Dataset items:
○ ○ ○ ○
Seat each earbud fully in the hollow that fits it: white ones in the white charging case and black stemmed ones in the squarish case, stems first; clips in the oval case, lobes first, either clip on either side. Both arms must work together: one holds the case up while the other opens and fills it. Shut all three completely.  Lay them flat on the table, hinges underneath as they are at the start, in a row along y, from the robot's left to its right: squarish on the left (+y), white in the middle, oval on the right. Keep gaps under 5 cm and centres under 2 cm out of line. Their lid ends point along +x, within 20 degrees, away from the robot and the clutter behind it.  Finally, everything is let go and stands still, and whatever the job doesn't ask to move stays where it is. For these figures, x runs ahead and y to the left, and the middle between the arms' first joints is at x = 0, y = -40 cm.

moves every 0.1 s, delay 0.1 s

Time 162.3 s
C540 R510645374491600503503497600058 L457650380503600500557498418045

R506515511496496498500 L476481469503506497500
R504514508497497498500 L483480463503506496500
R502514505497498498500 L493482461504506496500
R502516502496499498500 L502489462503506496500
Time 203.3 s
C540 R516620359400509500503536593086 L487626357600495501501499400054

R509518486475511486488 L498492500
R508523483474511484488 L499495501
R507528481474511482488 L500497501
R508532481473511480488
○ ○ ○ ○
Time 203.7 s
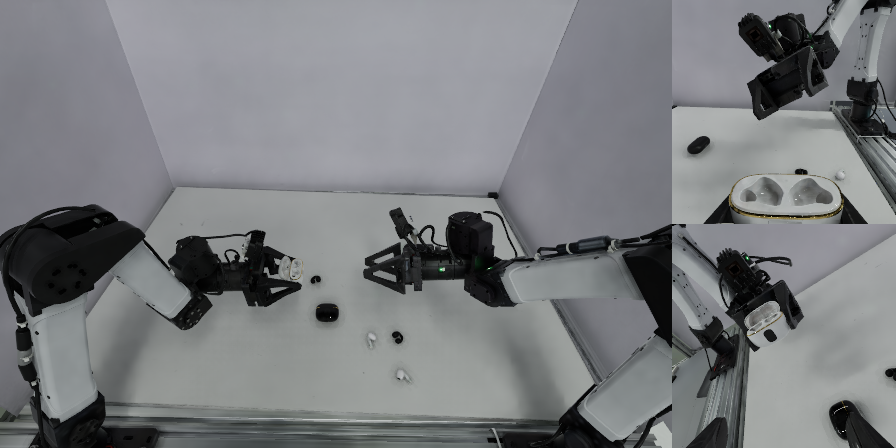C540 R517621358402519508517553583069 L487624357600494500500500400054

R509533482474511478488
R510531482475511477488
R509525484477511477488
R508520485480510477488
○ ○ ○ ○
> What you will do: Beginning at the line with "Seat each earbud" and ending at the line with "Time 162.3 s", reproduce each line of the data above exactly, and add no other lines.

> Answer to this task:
Seat each earbud fully in the hollow that fits it: white ones in the white charging case and black stemmed ones in the squarish case, stems first; clips in the oval case, lobes first, either clip on either side. Both arms must work together: one holds the case up while the other opens and fills it. Shut all three completely.  Lay them flat on the table, hinges underneath as they are at the start, in a row along y, from the robot's left to its right: squarish on the left (+y), white in the middle, oval on the right. Keep gaps under 5 cm and centres under 2 cm out of line. Their lid ends point along +x, within 20 degrees, away from the robot and the clutter behind it.  Finally, everything is let go and stands still, and whatever the job doesn't ask to move stays where it is. For these figures, x runs ahead and y to the left, and the middle between the arms' first joints is at x = 0, y = -40 cm.

moves every 0.1 s, delay 0.1 s

Time 162.3 s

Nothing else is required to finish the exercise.